CODEWITHSUNDEEP
javascriptarrays
lakshay bakshi
lakshay bakshi

Reputation: 1827

Check if array contains all elements of another array

I want a function that returns true if and only if a given array includes all the elements of a given "target" array. As follows.

const target = [ 1, 2, 3,    ];
const array1 = [ 1, 2, 3,    ]; // true
const array2 = [ 1, 2, 3, 4, ]; // true
const array3 = [ 1, 2,       ]; // false

How can I accomplish the above result?

Upvotes: 169

Views: 226356

Answers (11)

Robby Cornelissen
Robby Cornelissen

Reputation: 97341

TC39 is specifying a number of additional Set methods to be added to ECMAScript, currently scheduled for ECMAScript 2025.

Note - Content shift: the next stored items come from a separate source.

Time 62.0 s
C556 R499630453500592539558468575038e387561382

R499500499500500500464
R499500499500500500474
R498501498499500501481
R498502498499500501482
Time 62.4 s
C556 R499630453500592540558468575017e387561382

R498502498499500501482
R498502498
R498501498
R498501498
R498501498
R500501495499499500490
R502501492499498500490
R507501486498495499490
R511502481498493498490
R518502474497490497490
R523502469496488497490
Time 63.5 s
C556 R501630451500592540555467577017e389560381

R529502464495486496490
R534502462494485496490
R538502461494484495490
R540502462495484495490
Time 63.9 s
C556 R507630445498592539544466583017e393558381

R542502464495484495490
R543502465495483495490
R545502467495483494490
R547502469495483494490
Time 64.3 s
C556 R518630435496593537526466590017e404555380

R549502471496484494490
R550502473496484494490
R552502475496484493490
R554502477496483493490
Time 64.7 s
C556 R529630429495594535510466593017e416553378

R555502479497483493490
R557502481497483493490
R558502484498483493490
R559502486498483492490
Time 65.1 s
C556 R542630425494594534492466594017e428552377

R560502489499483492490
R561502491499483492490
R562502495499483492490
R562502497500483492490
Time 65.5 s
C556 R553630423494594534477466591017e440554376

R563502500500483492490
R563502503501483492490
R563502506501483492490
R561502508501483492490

The isSubsetOf() and isSupersetOf() methods are already supported by most major browsers, and should give you better time complexity than other solutions.

With that you could do:

const target = [1, 2, 3];    
const array1 = [1, 2, 3];
const array2 = [1, 2, 3, 4];
const array3 = [1, 2];

console.log(new Set(target).isSubsetOf(new Set(array1))); // true
console.log(new Set(target).isSubsetOf(new Set(array2))); // true
console.log(new Set(target).isSubsetOf(new Set(array3))); // false

// OR

console.log(new Set(array1).isSupersetOf(new Set(target))); // true
console.log(new Set(array2).isSupersetOf(new Set(target))); // true
console.log(new Set(array3).isSupersetOf(new Set(target))); // false

Of course, in an actual implementation you'd want to eliminate the overhead of creating the target set multiple times.

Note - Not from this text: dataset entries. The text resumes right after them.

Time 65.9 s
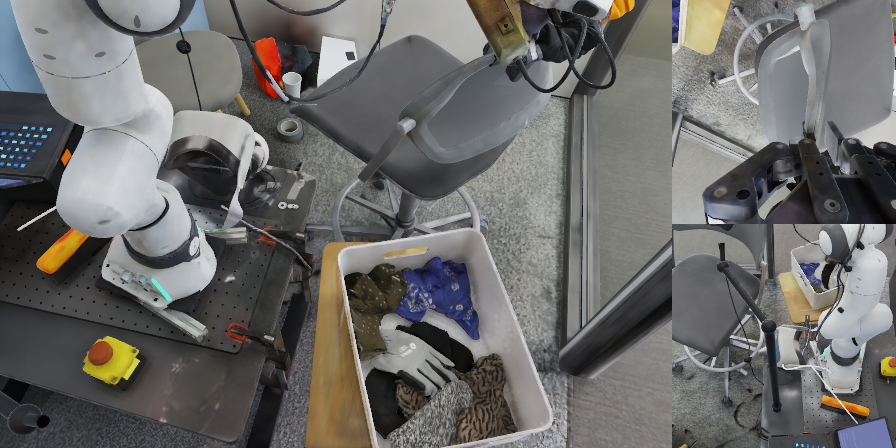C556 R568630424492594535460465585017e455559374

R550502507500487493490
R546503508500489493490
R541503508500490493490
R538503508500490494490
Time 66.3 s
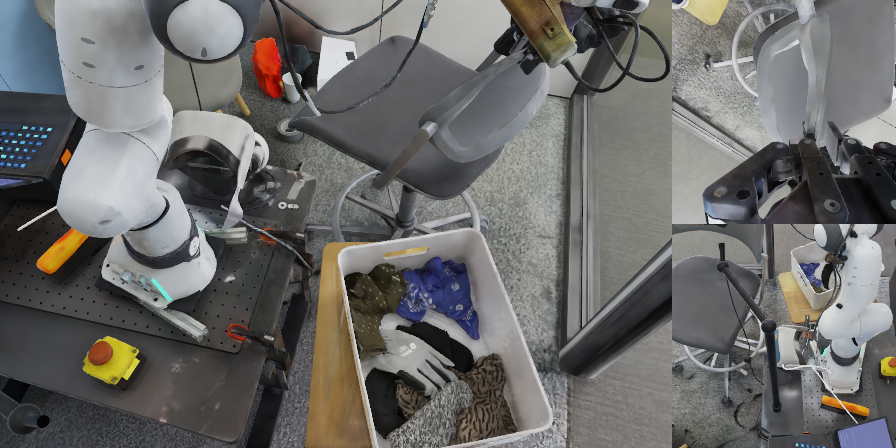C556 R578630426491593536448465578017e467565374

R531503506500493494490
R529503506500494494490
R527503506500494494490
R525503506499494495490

If the current browser support is insufficient for your needs, you can always rely on a shim/polyfill.

Upvotes: 1

tatactic
tatactic

Reputation: 1381

In term of code this approach may be efficient. If performance is the priority and in case of large Arrays, you will perhaps consider sorting the arrays first, then use a more efficient way to do this.

Sorry, I just discovered this post and didn't read all the answers, so forgive me if this method is already mentioned.

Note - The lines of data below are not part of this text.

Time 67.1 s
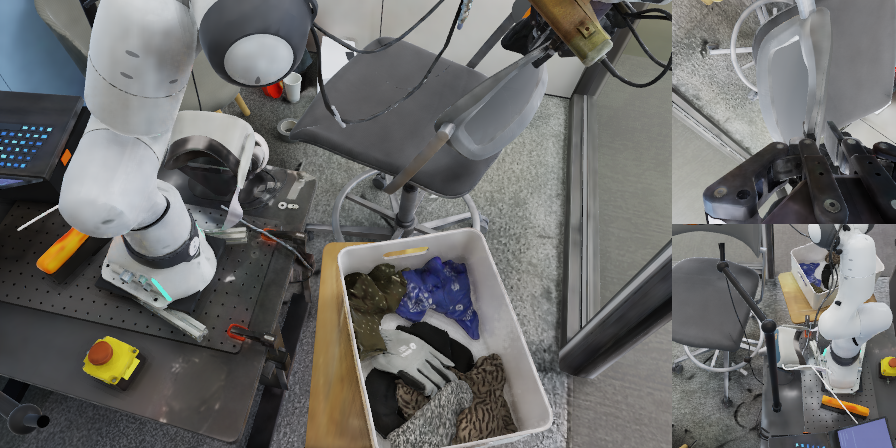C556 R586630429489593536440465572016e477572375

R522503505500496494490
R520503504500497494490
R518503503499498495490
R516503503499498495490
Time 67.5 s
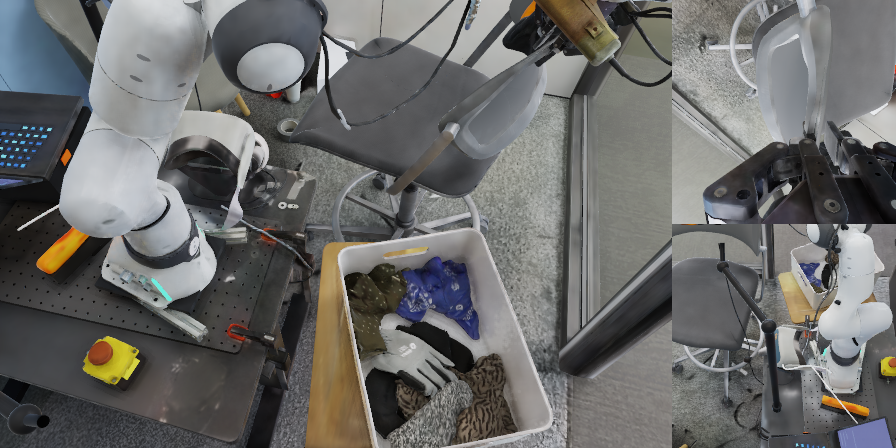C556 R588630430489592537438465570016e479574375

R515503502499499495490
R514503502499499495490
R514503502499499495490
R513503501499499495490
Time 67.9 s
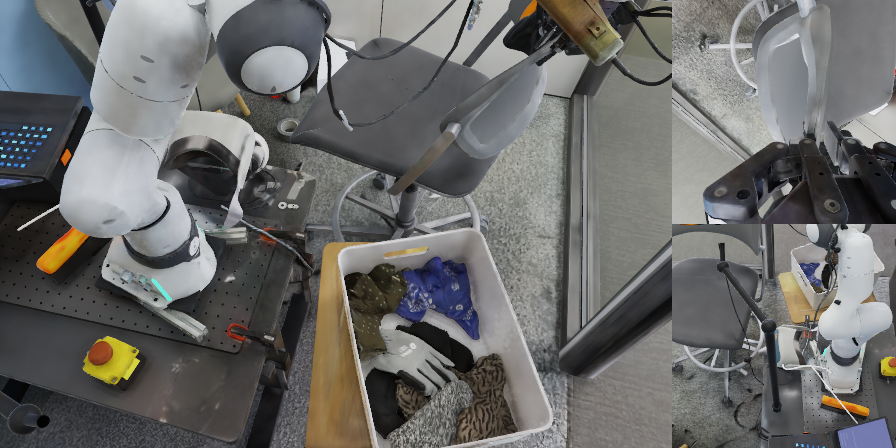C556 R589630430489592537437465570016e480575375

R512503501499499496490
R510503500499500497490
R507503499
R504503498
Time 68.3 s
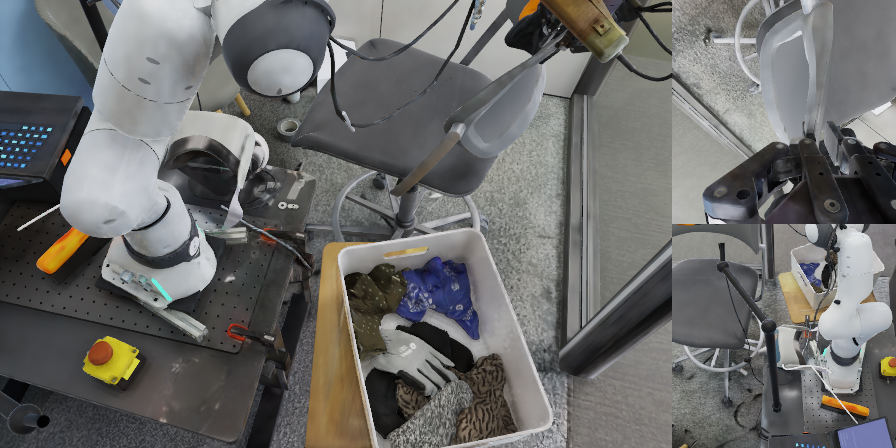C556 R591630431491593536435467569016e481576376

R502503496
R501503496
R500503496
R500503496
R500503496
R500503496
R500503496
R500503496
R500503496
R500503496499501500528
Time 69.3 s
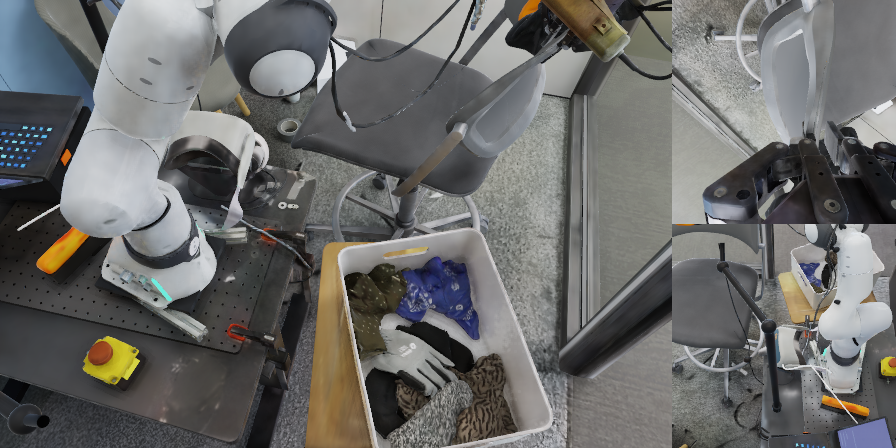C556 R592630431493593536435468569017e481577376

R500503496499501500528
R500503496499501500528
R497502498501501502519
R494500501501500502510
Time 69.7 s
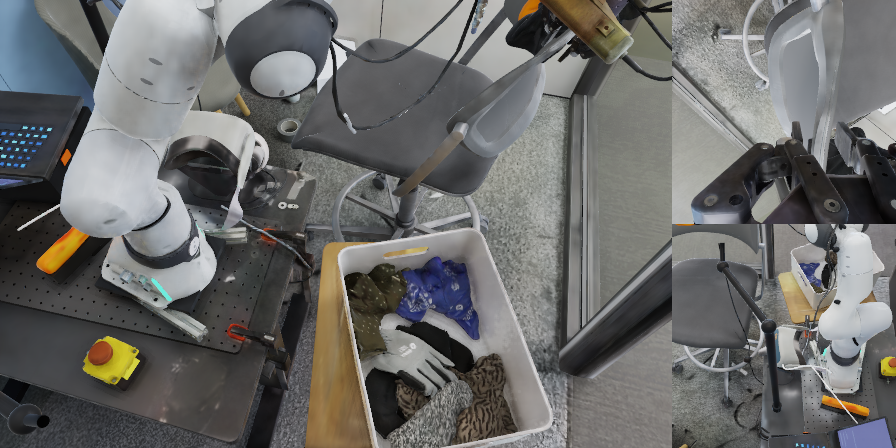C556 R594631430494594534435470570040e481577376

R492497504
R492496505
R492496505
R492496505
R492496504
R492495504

const target = [ 1, 2, 3,    ];
const array1 = [ 1, 2, 3,    ]; // true
const array2 = [ 1, 2, 3, 4, ]; // true
const array3 = [ 1, 2,       ]; // false
const array4 = [20,1,6,2,10,3]; // true

function containsAllElmnts(array, target) {
  return target.every(element => array.includes(element));
}

console.log("reference (target) => " + target);

console.log(array1 + " => " + (containsAllElmnts(array1, target)));
console.log(array2 + " => " + (containsAllElmnts(array2, target)));
console.log(array3 + " => " + (containsAllElmnts(array3, target)));
console.log(array4 + " => " + (containsAllElmnts(array4, target)));

Upvotes: 0

Mahadev Mirasdar
Mahadev Mirasdar

Reputation: 474

const target = [1, 2, 3];
const array1 = [1, 2, 3];
const array2 = [1, 2, 3, 4, ]; // true
const array3 = [1, 2, ];

function check(targetarr, arr) {
  return targetarr.map((e) => {
    return (arr.includes(e)) ? true : false;
  }).every((e) => e === true);
}
console.log(check(target, array1));
console.log(check(target, array2));
console.log(check(target, array3));

Upvotes: 0

Patrick Ferreira
Patrick Ferreira

Reputation: 2063

you can compute the difference of the two arrays, if the target becomes empty, that means that all the elements where found ;)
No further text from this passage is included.